El féretro abierto rodeado de
velones encendidos iluminaba la estancia. Mientras, las plañideras de negro
riguroso pañuelo en mano hacían oír sus quejidos. Un tenue rayo de luz de la luna, que se mostraba en todo lo alto del firmamento, entraba a través de las
cortinas de la ventana entreabierta, para que se ventilara el olor a cadáver
que hacía dentro de la habitación. Ese haz de luz que se colaba posándose en la
viuda, iluminaba su enjuto rostro desdibujado de dolor.
A la hora requerida el
cura del pueblo apareció para darle la extremaunción que no pudo en vida. Murió en un accidente fortuito al volcar el carro con el que
iba a trabajar, con tan poca fortuna que le cayó encima. Las malas lenguas
hablan de un accidente provocado por negarse a vender sus tierras a Don Aniceto, terrateniente y ahora alcalde fascista. Después de velar toda la noche el cadáver, de buena mañana las
campanas llamaban a difuntos.

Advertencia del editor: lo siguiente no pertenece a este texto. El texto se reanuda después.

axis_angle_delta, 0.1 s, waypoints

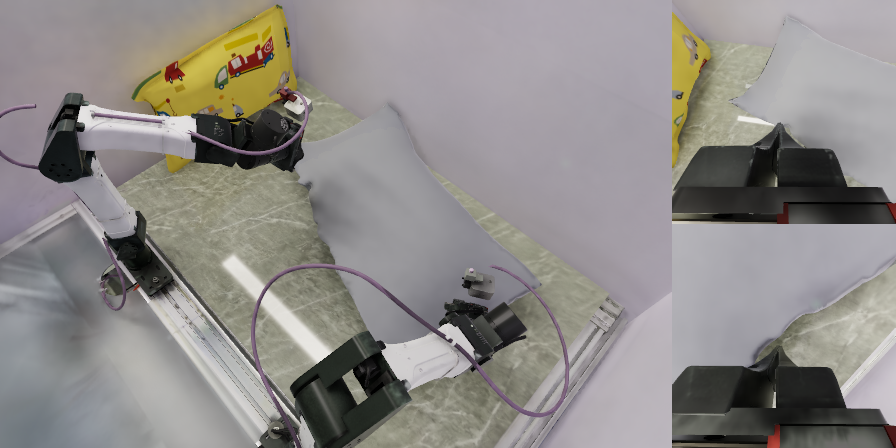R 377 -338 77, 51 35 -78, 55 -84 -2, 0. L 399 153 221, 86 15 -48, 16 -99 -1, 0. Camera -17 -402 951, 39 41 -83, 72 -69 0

El sepelio a las doce en punto en
la iglesia del pueblo, siendo trasladado después al cementerio a hombros por
los hombres de la familia.
Una vez enterrado, Joaquina, la viuda se dirigió al
ayuntamiento donde había quedado para firmar la venta de las tierras. Los perdedores en la guerra
civil tenían que vivir con ese estigma toda la vida. Sentados en una mesa de un
despacho del ayuntamiento, cara a cara, la viuda y el Alcalde. Cuando iban a firmar, Joaquina sacó de entre
las enaguas un cuchillo y se lo clavó en el cuello. Los testigos allí presente sacaron sus
pistolas y la acribillaron. Al día siguiente la enterraron en la cuneta a las afueras del pueblo.